We’ve seen a part of the transition to “village” through our daughter who is in The Steel Wheels Fiddle Workshop.” This program, which was in full swing the week when I spoke with Trent, had more than doubled this year to over 60 and culminates with a public concert at the festival.
The model here, in spirit and perhaps even more fully realized in product, is MerleFest, where, Trent remembers, Doc Watson would actually play with the kids in the workshop. “Kids are the future,” Wagler said, “some of these kids are building and examining a joy in a family setting. It’s a really amazing experience that grows a little more at the end of each year. Much more than just sets of music, it’s a project for music in the culture.”
I mentioned that I’d attended a workshop in guitar for adults at Red Wing last year and wondered if more of these were in the offing. Wagler said this is an important area they hope to expand in the future.
Red Wing is one of the most family friendly environments I’ve experienced, which Trent said is another goal and source of pride for the festival’s planners and organizers.

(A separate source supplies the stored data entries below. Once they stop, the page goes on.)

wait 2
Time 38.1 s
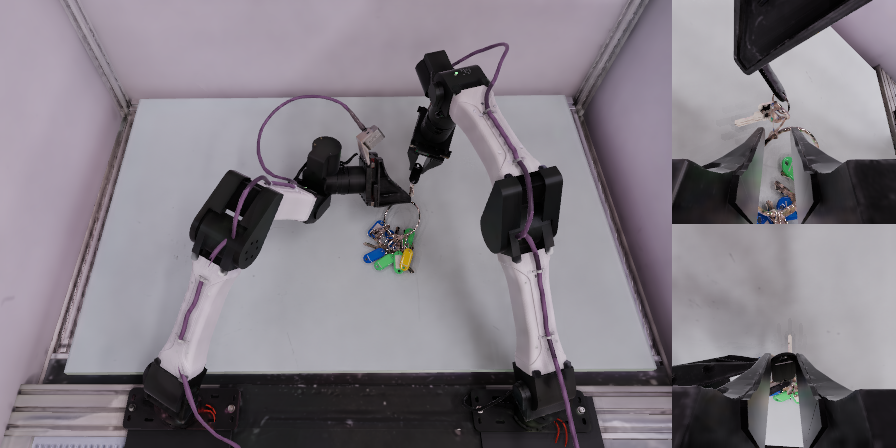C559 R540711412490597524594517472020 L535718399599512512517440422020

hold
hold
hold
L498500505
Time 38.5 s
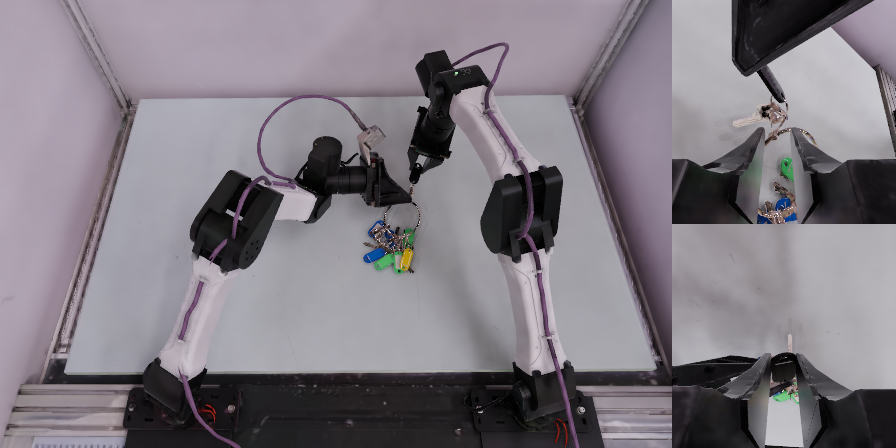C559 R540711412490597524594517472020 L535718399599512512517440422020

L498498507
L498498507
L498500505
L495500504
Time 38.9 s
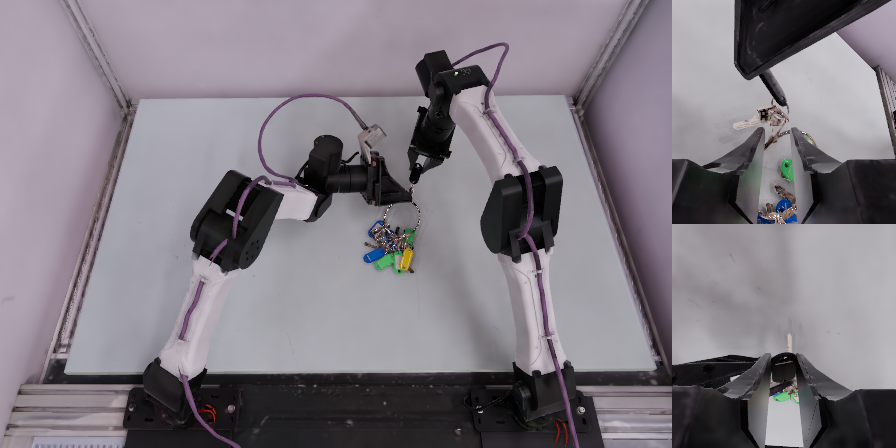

I pulled to a close our conversation, this interview, as I knew he was on his way to pick his daughter up from another summer camp to take her to the Fiddle Workshop. I closed the conversation on a local and personal note, shamelessly asking Trent if they were familiar with a favorite of mine, the Charlottesville band, Sons of Bill, rapidly making itself known internationally, and if the Sons (the boys as proud mother Barb calls them) might wind up in Red Wing.
Wagler said they were very much aware of them and could extend an invitation in the future, noting with obvious pleasure that they had scheduled for this year Gallatin Canyon, a band that he understood features the other son of Bill Wilson, Luke. I confirmed as much, also with pleasure, and closed my local pitching by asking Trent if he’d heard of The Will Overman Band. Will is a newer Charlottesville talent with a just-released first complete album.
The answer was yes, with a smile that was tangible over the phone waves. It’s clear that The Steel Wheels and their partners, Black Bear Productions, have a richly talented region as well as a whole world of exciting musicians to explore for their four lively mountain stages in the future ahead.